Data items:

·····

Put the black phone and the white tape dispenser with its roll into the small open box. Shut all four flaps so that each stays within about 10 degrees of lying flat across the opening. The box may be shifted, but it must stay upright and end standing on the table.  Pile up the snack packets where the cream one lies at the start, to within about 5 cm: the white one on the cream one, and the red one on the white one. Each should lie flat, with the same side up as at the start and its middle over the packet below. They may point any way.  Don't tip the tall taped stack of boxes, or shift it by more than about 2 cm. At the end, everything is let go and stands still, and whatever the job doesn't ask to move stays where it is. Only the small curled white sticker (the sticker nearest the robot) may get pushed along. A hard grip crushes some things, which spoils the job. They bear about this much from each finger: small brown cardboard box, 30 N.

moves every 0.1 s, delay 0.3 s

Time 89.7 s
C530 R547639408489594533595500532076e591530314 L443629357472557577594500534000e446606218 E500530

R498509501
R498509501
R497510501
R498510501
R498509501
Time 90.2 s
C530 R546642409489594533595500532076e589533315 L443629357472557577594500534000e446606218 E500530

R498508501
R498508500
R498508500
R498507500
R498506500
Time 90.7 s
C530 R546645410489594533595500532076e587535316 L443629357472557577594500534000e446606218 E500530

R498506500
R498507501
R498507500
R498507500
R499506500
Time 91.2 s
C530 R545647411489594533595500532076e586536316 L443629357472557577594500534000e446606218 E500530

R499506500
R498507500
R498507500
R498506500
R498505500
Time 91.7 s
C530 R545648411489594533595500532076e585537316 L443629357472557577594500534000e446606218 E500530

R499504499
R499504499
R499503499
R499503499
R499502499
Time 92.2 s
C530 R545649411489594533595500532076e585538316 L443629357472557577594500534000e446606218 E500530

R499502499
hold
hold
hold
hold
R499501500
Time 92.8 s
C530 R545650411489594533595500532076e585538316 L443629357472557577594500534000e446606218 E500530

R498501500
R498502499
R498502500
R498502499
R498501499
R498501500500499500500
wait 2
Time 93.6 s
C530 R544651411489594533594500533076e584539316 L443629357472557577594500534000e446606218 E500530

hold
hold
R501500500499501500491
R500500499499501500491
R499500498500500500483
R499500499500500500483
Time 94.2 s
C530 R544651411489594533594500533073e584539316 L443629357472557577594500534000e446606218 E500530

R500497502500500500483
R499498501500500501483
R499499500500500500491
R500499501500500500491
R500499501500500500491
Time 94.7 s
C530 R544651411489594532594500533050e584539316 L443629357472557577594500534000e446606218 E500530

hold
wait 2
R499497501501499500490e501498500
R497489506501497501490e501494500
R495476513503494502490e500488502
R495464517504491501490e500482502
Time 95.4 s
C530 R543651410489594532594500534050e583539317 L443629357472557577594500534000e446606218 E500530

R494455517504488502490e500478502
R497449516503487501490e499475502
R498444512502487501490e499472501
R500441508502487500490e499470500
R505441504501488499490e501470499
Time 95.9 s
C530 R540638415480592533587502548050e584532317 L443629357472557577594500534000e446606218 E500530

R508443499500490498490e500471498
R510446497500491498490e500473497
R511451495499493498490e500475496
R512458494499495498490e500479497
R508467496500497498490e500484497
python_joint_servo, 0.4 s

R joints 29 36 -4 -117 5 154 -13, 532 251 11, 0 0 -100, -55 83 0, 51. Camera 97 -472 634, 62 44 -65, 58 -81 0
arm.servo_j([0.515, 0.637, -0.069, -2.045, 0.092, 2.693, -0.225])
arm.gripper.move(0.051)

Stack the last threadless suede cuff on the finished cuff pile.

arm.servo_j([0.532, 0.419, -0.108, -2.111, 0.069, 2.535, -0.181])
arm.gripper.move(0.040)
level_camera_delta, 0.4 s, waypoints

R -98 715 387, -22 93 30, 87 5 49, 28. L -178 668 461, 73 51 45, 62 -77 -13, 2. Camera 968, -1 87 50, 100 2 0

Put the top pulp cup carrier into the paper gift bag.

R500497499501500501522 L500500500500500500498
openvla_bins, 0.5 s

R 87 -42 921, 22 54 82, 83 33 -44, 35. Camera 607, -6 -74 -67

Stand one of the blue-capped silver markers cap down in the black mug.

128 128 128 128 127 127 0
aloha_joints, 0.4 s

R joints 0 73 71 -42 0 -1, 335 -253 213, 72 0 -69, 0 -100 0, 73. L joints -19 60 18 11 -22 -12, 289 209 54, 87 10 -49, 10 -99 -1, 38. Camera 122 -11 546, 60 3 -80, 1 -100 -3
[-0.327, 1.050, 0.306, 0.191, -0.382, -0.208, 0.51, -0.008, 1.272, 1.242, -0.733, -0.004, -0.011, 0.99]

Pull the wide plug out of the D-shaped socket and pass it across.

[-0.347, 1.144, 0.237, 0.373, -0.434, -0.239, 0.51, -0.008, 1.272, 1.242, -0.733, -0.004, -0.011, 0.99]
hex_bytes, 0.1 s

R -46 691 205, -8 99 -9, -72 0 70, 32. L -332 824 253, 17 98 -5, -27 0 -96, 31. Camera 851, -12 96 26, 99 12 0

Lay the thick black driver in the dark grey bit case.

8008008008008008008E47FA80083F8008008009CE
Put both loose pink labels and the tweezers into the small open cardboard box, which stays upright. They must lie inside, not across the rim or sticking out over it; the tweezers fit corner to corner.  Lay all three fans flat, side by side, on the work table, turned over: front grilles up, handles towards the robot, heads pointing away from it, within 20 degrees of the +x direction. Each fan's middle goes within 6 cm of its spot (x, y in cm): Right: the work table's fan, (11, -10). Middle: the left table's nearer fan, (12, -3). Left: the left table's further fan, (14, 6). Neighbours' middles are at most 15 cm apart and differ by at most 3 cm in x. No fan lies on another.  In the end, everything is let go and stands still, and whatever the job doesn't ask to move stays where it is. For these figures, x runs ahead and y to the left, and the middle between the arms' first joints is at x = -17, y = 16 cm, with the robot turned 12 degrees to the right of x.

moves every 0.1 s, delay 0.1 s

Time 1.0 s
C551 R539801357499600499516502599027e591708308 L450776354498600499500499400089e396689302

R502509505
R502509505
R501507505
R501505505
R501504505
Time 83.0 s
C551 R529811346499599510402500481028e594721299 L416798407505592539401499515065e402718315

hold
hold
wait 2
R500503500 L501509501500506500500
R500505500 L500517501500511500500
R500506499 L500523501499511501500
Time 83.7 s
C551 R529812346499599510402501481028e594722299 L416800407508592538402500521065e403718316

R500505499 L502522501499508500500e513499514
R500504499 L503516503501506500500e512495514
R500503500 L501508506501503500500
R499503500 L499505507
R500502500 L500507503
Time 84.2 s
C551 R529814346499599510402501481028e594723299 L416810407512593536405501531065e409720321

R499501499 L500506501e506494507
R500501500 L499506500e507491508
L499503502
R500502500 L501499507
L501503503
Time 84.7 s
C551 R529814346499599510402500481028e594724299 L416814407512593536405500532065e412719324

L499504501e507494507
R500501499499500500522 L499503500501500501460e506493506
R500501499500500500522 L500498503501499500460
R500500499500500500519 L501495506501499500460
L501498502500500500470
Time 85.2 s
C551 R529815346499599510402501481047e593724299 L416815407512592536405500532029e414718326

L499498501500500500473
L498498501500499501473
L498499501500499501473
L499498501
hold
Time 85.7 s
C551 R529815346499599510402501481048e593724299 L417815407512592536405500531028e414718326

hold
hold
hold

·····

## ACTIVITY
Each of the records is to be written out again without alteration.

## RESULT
Put the black phone and the white tape dispenser with its roll into the small open box. Shut all four flaps so that each stays within about 10 degrees of lying flat across the opening. The box may be shifted, but it must stay upright and end standing on the table.  Pile up the snack packets where the cream one lies at the start, to within about 5 cm: the white one on the cream one, and the red one on the white one. Each should lie flat, with the same side up as at the start and its middle over the packet below. They may point any way.  Don't tip the tall taped stack of boxes, or shift it by more than about 2 cm. At the end, everything is let go and stands still, and whatever the job doesn't ask to move stays where it is. Only the small curled white sticker (the sticker nearest the robot) may get pushed along. A hard grip crushes some things, which spoils the job. They bear about this much from each finger: small brown cardboard box, 30 N.

moves every 0.1 s, delay 0.3 s

Time 89.7 s
C530 R547639408489594533595500532076e591530314 L443629357472557577594500534000e446606218 E500530

R498509501
R498509501
R497510501
R498510501
R498509501
Time 90.2 s
C530 R546642409489594533595500532076e589533315 L443629357472557577594500534000e446606218 E500530

R498508501
R498508500
R498508500
R498507500
R498506500
Time 90.7 s
C530 R546645410489594533595500532076e587535316 L443629357472557577594500534000e446606218 E500530

R498506500
R498507501
R498507500
R498507500
R499506500
Time 91.2 s
C530 R545647411489594533595500532076e586536316 L443629357472557577594500534000e446606218 E500530

R499506500
R498507500
R498507500
R498506500
R498505500
Time 91.7 s
C530 R545648411489594533595500532076e585537316 L443629357472557577594500534000e446606218 E500530

R499504499
R499504499
R499503499
R499503499
R499502499
Time 92.2 s
C530 R545649411489594533595500532076e585538316 L443629357472557577594500534000e446606218 E500530

R499502499
hold
hold
hold
hold
R499501500
Time 92.8 s
C530 R545650411489594533595500532076e585538316 L443629357472557577594500534000e446606218 E500530

R498501500
R498502499
R498502500
R498502499
R498501499
R498501500500499500500
wait 2
Time 93.6 s
C530 R544651411489594533594500533076e584539316 L443629357472557577594500534000e446606218 E500530

hold
hold
R501500500499501500491
R500500499499501500491
R499500498500500500483
R499500499500500500483
Time 94.2 s
C530 R544651411489594533594500533073e584539316 L443629357472557577594500534000e446606218 E500530

R500497502500500500483
R499498501500500501483
R499499500500500500491
R500499501500500500491
R500499501500500500491
Time 94.7 s
C530 R544651411489594532594500533050e584539316 L443629357472557577594500534000e446606218 E500530

hold
wait 2
R499497501501499500490e501498500
R497489506501497501490e501494500
R495476513503494502490e500488502
R495464517504491501490e500482502
Time 95.4 s
C530 R543651410489594532594500534050e583539317 L443629357472557577594500534000e446606218 E500530

R494455517504488502490e500478502
R497449516503487501490e499475502
R498444512502487501490e499472501
R500441508502487500490e499470500
R505441504501488499490e501470499
Time 95.9 s
C530 R540638415480592533587502548050e584532317 L443629357472557577594500534000e446606218 E500530

R508443499500490498490e500471498
R510446497500491498490e500473497
R511451495499493498490e500475496
R512458494499495498490e500479497
R508467496500497498490e500484497
python_joint_servo, 0.4 s

R joints 29 36 -4 -117 5 154 -13, 532 251 11, 0 0 -100, -55 83 0, 51. Camera 97 -472 634, 62 44 -65, 58 -81 0
arm.servo_j([0.515, 0.637, -0.069, -2.045, 0.092, 2.693, -0.225])
arm.gripper.move(0.051)

Stack the last threadless suede cuff on the finished cuff pile.

arm.servo_j([0.532, 0.419, -0.108, -2.111, 0.069, 2.535, -0.181])
arm.gripper.move(0.040)
level_camera_delta, 0.4 s, waypoints

R -98 715 387, -22 93 30, 87 5 49, 28. L -178 668 461, 73 51 45, 62 -77 -13, 2. Camera 968, -1 87 50, 100 2 0

Put the top pulp cup carrier into the paper gift bag.

R500497499501500501522 L500500500500500500498
openvla_bins, 0.5 s

R 87 -42 921, 22 54 82, 83 33 -44, 35. Camera 607, -6 -74 -67

Stand one of the blue-capped silver markers cap down in the black mug.

128 128 128 128 127 127 0
aloha_joints, 0.4 s

R joints 0 73 71 -42 0 -1, 335 -253 213, 72 0 -69, 0 -100 0, 73. L joints -19 60 18 11 -22 -12, 289 209 54, 87 10 -49, 10 -99 -1, 38. Camera 122 -11 546, 60 3 -80, 1 -100 -3
[-0.327, 1.050, 0.306, 0.191, -0.382, -0.208, 0.51, -0.008, 1.272, 1.242, -0.733, -0.004, -0.011, 0.99]

Pull the wide plug out of the D-shaped socket and pass it across.

[-0.347, 1.144, 0.237, 0.373, -0.434, -0.239, 0.51, -0.008, 1.272, 1.242, -0.733, -0.004, -0.011, 0.99]
hex_bytes, 0.1 s

R -46 691 205, -8 99 -9, -72 0 70, 32. L -332 824 253, 17 98 -5, -27 0 -96, 31. Camera 851, -12 96 26, 99 12 0

Lay the thick black driver in the dark grey bit case.

8008008008008008008E47FA80083F8008008009CE
Put both loose pink labels and the tweezers into the small open cardboard box, which stays upright. They must lie inside, not across the rim or sticking out over it; the tweezers fit corner to corner.  Lay all three fans flat, side by side, on the work table, turned over: front grilles up, handles towards the robot, heads pointing away from it, within 20 degrees of the +x direction. Each fan's middle goes within 6 cm of its spot (x, y in cm): Right: the work table's fan, (11, -10). Middle: the left table's nearer fan, (12, -3). Left: the left table's further fan, (14, 6). Neighbours' middles are at most 15 cm apart and differ by at most 3 cm in x. No fan lies on another.  In the end, everything is let go and stands still, and whatever the job doesn't ask to move stays where it is. For these figures, x runs ahead and y to the left, and the middle between the arms' first joints is at x = -17, y = 16 cm, with the robot turned 12 degrees to the right of x.

moves every 0.1 s, delay 0.1 s

Time 1.0 s
C551 R539801357499600499516502599027e591708308 L450776354498600499500499400089e396689302

R502509505
R502509505
R501507505
R501505505
R501504505
Time 83.0 s
C551 R529811346499599510402500481028e594721299 L416798407505592539401499515065e402718315

hold
hold
wait 2
R500503500 L501509501500506500500
R500505500 L500517501500511500500
R500506499 L500523501499511501500
Time 83.7 s
C551 R529812346499599510402501481028e594722299 L416800407508592538402500521065e403718316

R500505499 L502522501499508500500e513499514
R500504499 L503516503501506500500e512495514
R500503500 L501508506501503500500
R499503500 L499505507
R500502500 L500507503
Time 84.2 s
C551 R529814346499599510402501481028e594723299 L416810407512593536405501531065e409720321

R499501499 L500506501e506494507
R500501500 L499506500e507491508
L499503502
R500502500 L501499507
L501503503
Time 84.7 s
C551 R529814346499599510402500481028e594724299 L416814407512593536405500532065e412719324

L499504501e507494507
R500501499499500500522 L499503500501500501460e506493506
R500501499500500500522 L500498503501499500460
R500500499500500500519 L501495506501499500460
L501498502500500500470
Time 85.2 s
C551 R529815346499599510402501481047e593724299 L416815407512592536405500532029e414718326

L499498501500500500473
L498498501500499501473
L498499501500499501473
L499498501
hold
Time 85.7 s
C551 R529815346499599510402501481048e593724299 L417815407512592536405500531028e414718326

hold
hold
hold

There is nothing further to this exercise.